Question

If the difference in the frequencies of the first and second lines of Lyman series of hydrogen atom is f, then the difference in frequencies of the first and second lines of Balmer series of hydrogen atom is

• A. \( \frac{3f}{4} \)
• B. f
• C. \( \frac{7f}{20} \)
• D. \( \frac{9f}{16} \)

Hint:

Write out the Rydberg formula terms clearly. Factoring out the constant \( R c \) early helps in finding the ratio/relationship quickly.

Answer 1

The Correct Option is C

Step 1: Understanding the Concept:

Frequency of hydrogen spectral lines is given by \( \nu = RcZ^2 \left( \frac{1}{n_1^2} - \frac{1}{n_2^2} \right) \). We need to find the difference in frequencies for specified transitions in Lyman and Balmer series and relate them.
Step 2: Key Formula or Approach:

Lyman Series (\( n_1=1 \)): 1st line: \( 2 \to 1 \). 2nd line: \( 3 \to 1 \). Balmer Series (\( n_1=2 \)): 1st line: \( 3 \to 2 \). 2nd line: \( 4 \to 2 \).
Step 3: Detailed Explanation:

Let \( K = Rc \).

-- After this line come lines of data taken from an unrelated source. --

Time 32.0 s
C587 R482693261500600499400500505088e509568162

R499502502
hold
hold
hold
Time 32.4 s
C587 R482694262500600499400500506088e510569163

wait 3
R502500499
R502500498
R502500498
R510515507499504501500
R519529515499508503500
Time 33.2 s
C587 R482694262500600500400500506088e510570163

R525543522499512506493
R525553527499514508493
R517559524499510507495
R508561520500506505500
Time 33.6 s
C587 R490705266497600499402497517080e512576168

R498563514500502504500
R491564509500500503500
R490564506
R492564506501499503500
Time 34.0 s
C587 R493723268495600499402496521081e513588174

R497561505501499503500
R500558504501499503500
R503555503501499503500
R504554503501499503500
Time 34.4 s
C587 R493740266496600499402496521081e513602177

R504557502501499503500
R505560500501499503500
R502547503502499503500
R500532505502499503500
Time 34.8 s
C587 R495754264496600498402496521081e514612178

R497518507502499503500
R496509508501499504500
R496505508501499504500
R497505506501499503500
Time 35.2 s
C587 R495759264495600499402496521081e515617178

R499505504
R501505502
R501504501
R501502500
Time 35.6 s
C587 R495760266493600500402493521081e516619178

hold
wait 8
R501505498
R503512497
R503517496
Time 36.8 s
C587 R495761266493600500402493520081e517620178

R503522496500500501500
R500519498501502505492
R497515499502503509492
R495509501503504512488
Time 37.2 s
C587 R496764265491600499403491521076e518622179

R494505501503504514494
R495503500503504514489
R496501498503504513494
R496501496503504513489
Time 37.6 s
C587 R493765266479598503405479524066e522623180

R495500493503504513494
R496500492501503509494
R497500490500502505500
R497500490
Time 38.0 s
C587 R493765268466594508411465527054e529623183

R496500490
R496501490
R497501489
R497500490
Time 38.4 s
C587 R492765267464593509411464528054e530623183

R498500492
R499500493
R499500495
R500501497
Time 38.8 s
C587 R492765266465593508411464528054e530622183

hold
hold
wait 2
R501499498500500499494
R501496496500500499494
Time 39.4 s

For Lyman Series: Frequency of 1st line (\( \nu_{L1} \)): \( K(1 - \frac{1}{4}) = \frac{3K}{4} \). Frequency of 2nd line (\( \nu_{L2} \)): \( K(1 - \frac{1}{9}) = \frac{8K}{9} \). Difference \( f = \nu_{L2} - \nu_{L1} = K\left(\frac{8}{9} - \frac{3}{4}\right) = K\left(\frac{32-27}{36}\right) = \frac{5K}{36} \). So, \( K = \frac{36f}{5} \). For Balmer Series: Frequency of 1st line (\( \nu_{B1} \)): \( K(\frac{1}{4} - \frac{1}{9}) = K(\frac{5}{36}) \). Frequency of 2nd line (\( \nu_{B2} \)): \( K(\frac{1}{4} - \frac{1}{16}) = K(\frac{3}{16}) \). Difference \( \Delta \nu_B = \nu_{B2} - \nu_{B1} = K\left(\frac{3}{16} - \frac{5}{36}\right) \). LCM of 16 and 36 is 144. \( \frac{3 \times 9}{144} - \frac{5 \times 4}{144} = \frac{27 - 20}{144} = \frac{7K}{144} \). Substitute \( K = \frac{36f}{5} \): \( \Delta \nu_B = \frac{7}{144} \times \frac{36f}{5} \) \( = \frac{7f}{4 \times 5} \) (since \( 144/36 = 4 \)) \( = \frac{7f}{20} \).
Step 4: Final Answer:

The difference is \( \frac{7f}{20} \).